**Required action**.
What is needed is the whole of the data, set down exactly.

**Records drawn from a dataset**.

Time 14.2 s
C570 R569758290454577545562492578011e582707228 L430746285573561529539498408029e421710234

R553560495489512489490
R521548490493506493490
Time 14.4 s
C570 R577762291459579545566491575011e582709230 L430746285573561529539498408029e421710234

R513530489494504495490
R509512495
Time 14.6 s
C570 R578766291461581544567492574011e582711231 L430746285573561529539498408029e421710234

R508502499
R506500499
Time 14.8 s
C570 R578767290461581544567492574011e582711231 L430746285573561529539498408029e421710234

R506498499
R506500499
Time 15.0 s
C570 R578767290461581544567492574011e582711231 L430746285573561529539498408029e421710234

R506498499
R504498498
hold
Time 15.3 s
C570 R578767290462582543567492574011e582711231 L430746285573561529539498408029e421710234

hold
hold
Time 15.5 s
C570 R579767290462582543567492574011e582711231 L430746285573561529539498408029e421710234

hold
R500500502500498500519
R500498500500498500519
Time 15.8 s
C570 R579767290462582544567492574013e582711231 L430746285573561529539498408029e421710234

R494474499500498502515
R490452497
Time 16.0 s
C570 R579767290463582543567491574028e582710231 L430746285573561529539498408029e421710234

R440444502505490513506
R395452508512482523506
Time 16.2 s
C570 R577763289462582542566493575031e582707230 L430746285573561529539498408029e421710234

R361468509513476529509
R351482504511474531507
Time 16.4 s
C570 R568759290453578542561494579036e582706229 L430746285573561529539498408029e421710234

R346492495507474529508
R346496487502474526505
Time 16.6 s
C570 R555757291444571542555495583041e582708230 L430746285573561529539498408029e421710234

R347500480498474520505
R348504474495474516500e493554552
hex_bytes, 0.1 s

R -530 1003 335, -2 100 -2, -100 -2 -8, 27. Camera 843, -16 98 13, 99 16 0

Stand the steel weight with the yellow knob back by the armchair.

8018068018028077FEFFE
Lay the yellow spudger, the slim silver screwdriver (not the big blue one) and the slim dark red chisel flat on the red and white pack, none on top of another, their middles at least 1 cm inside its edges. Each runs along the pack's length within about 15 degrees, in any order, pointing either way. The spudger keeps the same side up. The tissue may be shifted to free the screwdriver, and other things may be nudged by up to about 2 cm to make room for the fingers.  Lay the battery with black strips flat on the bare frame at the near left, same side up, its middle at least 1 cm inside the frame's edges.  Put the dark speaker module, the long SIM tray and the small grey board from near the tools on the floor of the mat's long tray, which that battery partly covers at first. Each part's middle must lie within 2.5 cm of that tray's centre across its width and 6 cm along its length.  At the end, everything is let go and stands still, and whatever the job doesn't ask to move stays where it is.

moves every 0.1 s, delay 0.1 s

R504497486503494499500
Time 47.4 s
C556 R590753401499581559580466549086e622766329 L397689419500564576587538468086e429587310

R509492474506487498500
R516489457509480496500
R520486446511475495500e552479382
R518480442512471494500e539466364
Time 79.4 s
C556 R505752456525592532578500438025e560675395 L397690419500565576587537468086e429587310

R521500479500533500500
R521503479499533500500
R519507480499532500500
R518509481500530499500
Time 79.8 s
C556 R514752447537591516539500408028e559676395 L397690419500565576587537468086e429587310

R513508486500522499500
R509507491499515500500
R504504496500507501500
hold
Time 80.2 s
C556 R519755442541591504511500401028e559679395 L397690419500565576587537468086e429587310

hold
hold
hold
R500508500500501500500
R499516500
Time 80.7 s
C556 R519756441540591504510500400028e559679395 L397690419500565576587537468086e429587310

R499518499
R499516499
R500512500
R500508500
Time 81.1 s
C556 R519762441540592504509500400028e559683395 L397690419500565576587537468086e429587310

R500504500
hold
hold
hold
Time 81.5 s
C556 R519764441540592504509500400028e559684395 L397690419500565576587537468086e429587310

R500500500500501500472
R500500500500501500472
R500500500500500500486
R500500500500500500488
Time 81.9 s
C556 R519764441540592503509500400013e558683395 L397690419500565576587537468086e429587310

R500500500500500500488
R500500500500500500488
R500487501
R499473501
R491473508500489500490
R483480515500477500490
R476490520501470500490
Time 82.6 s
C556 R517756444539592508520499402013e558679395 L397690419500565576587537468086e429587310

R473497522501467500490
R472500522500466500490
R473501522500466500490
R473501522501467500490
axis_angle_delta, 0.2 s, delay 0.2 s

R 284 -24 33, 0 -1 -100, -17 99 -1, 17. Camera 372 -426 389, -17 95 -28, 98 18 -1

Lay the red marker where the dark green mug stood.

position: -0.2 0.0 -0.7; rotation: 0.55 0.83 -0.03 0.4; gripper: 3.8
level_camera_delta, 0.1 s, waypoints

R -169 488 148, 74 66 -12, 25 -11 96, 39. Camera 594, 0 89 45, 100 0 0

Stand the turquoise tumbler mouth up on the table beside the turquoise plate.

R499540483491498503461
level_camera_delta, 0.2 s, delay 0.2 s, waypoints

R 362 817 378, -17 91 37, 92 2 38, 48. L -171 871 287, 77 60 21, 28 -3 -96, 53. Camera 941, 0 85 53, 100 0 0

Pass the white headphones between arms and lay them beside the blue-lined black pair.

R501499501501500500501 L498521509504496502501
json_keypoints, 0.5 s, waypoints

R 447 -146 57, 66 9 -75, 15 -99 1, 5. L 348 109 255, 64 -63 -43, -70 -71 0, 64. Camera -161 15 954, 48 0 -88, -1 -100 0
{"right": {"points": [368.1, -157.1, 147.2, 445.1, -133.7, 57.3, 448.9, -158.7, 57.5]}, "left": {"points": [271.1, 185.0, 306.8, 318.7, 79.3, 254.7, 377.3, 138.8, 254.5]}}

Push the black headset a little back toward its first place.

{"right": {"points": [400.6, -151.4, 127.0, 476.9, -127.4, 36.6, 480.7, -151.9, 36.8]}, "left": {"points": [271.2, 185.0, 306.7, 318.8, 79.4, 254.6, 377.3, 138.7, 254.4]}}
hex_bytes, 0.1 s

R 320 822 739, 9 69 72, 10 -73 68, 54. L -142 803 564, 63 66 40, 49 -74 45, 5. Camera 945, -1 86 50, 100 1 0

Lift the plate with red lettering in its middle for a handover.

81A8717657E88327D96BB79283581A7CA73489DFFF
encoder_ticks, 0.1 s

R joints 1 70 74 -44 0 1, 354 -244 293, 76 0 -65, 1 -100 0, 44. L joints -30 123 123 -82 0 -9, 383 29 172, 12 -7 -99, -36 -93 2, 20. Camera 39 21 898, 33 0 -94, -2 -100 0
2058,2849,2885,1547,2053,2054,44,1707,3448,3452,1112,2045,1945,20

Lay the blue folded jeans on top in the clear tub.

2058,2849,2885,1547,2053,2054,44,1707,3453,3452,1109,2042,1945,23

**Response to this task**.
Time 14.2 s
C570 R569758290454577545562492578011e582707228 L430746285573561529539498408029e421710234

R553560495489512489490
R521548490493506493490
Time 14.4 s
C570 R577762291459579545566491575011e582709230 L430746285573561529539498408029e421710234

R513530489494504495490
R509512495
Time 14.6 s
C570 R578766291461581544567492574011e582711231 L430746285573561529539498408029e421710234

R508502499
R506500499
Time 14.8 s
C570 R578767290461581544567492574011e582711231 L430746285573561529539498408029e421710234

R506498499
R506500499
Time 15.0 s
C570 R578767290461581544567492574011e582711231 L430746285573561529539498408029e421710234

R506498499
R504498498
hold
Time 15.3 s
C570 R578767290462582543567492574011e582711231 L430746285573561529539498408029e421710234

hold
hold
Time 15.5 s
C570 R579767290462582543567492574011e582711231 L430746285573561529539498408029e421710234

hold
R500500502500498500519
R500498500500498500519
Time 15.8 s
C570 R579767290462582544567492574013e582711231 L430746285573561529539498408029e421710234

R494474499500498502515
R490452497
Time 16.0 s
C570 R579767290463582543567491574028e582710231 L430746285573561529539498408029e421710234

R440444502505490513506
R395452508512482523506
Time 16.2 s
C570 R577763289462582542566493575031e582707230 L430746285573561529539498408029e421710234

R361468509513476529509
R351482504511474531507
Time 16.4 s
C570 R568759290453578542561494579036e582706229 L430746285573561529539498408029e421710234

R346492495507474529508
R346496487502474526505
Time 16.6 s
C570 R555757291444571542555495583041e582708230 L430746285573561529539498408029e421710234

R347500480498474520505
R348504474495474516500e493554552
hex_bytes, 0.1 s

R -530 1003 335, -2 100 -2, -100 -2 -8, 27. Camera 843, -16 98 13, 99 16 0

Stand the steel weight with the yellow knob back by the armchair.

8018068018028077FEFFE
Lay the yellow spudger, the slim silver screwdriver (not the big blue one) and the slim dark red chisel flat on the red and white pack, none on top of another, their middles at least 1 cm inside its edges. Each runs along the pack's length within about 15 degrees, in any order, pointing either way. The spudger keeps the same side up. The tissue may be shifted to free the screwdriver, and other things may be nudged by up to about 2 cm to make room for the fingers.  Lay the battery with black strips flat on the bare frame at the near left, same side up, its middle at least 1 cm inside the frame's edges.  Put the dark speaker module, the long SIM tray and the small grey board from near the tools on the floor of the mat's long tray, which that battery partly covers at first. Each part's middle must lie within 2.5 cm of that tray's centre across its width and 6 cm along its length.  At the end, everything is let go and stands still, and whatever the job doesn't ask to move stays where it is.

moves every 0.1 s, delay 0.1 s

R504497486503494499500
Time 47.4 s
C556 R590753401499581559580466549086e622766329 L397689419500564576587538468086e429587310

R509492474506487498500
R516489457509480496500
R520486446511475495500e552479382
R518480442512471494500e539466364
Time 79.4 s
C556 R505752456525592532578500438025e560675395 L397690419500565576587537468086e429587310

R521500479500533500500
R521503479499533500500
R519507480499532500500
R518509481500530499500
Time 79.8 s
C556 R514752447537591516539500408028e559676395 L397690419500565576587537468086e429587310

R513508486500522499500
R509507491499515500500
R504504496500507501500
hold
Time 80.2 s
C556 R519755442541591504511500401028e559679395 L397690419500565576587537468086e429587310

hold
hold
hold
R500508500500501500500
R499516500
Time 80.7 s
C556 R519756441540591504510500400028e559679395 L397690419500565576587537468086e429587310

R499518499
R499516499
R500512500
R500508500
Time 81.1 s
C556 R519762441540592504509500400028e559683395 L397690419500565576587537468086e429587310

R500504500
hold
hold
hold
Time 81.5 s
C556 R519764441540592504509500400028e559684395 L397690419500565576587537468086e429587310

R500500500500501500472
R500500500500501500472
R500500500500500500486
R500500500500500500488
Time 81.9 s
C556 R519764441540592503509500400013e558683395 L397690419500565576587537468086e429587310

R500500500500500500488
R500500500500500500488
R500487501
R499473501
R491473508500489500490
R483480515500477500490
R476490520501470500490
Time 82.6 s
C556 R517756444539592508520499402013e558679395 L397690419500565576587537468086e429587310

R473497522501467500490
R472500522500466500490
R473501522500466500490
R473501522501467500490
axis_angle_delta, 0.2 s, delay 0.2 s

R 284 -24 33, 0 -1 -100, -17 99 -1, 17. Camera 372 -426 389, -17 95 -28, 98 18 -1

Lay the red marker where the dark green mug stood.

position: -0.2 0.0 -0.7; rotation: 0.55 0.83 -0.03 0.4; gripper: 3.8
level_camera_delta, 0.1 s, waypoints

R -169 488 148, 74 66 -12, 25 -11 96, 39. Camera 594, 0 89 45, 100 0 0

Stand the turquoise tumbler mouth up on the table beside the turquoise plate.

R499540483491498503461
level_camera_delta, 0.2 s, delay 0.2 s, waypoints

R 362 817 378, -17 91 37, 92 2 38, 48. L -171 871 287, 77 60 21, 28 -3 -96, 53. Camera 941, 0 85 53, 100 0 0

Pass the white headphones between arms and lay them beside the blue-lined black pair.

R501499501501500500501 L498521509504496502501
json_keypoints, 0.5 s, waypoints

R 447 -146 57, 66 9 -75, 15 -99 1, 5. L 348 109 255, 64 -63 -43, -70 -71 0, 64. Camera -161 15 954, 48 0 -88, -1 -100 0
{"right": {"points": [368.1, -157.1, 147.2, 445.1, -133.7, 57.3, 448.9, -158.7, 57.5]}, "left": {"points": [271.1, 185.0, 306.8, 318.7, 79.3, 254.7, 377.3, 138.8, 254.5]}}

Push the black headset a little back toward its first place.

{"right": {"points": [400.6, -151.4, 127.0, 476.9, -127.4, 36.6, 480.7, -151.9, 36.8]}, "left": {"points": [271.2, 185.0, 306.7, 318.8, 79.4, 254.6, 377.3, 138.7, 254.4]}}
hex_bytes, 0.1 s

R 320 822 739, 9 69 72, 10 -73 68, 54. L -142 803 564, 63 66 40, 49 -74 45, 5. Camera 945, -1 86 50, 100 1 0

Lift the plate with red lettering in its middle for a handover.

81A8717657E88327D96BB79283581A7CA73489DFFF
encoder_ticks, 0.1 s

R joints 1 70 74 -44 0 1, 354 -244 293, 76 0 -65, 1 -100 0, 44. L joints -30 123 123 -82 0 -9, 383 29 172, 12 -7 -99, -36 -93 2, 20. Camera 39 21 898, 33 0 -94, -2 -100 0
2058,2849,2885,1547,2053,2054,44,1707,3448,3452,1112,2045,1945,20

Lay the blue folded jeans on top in the clear tub.

2058,2849,2885,1547,2053,2054,44,1707,3453,3452,1109,2042,1945,23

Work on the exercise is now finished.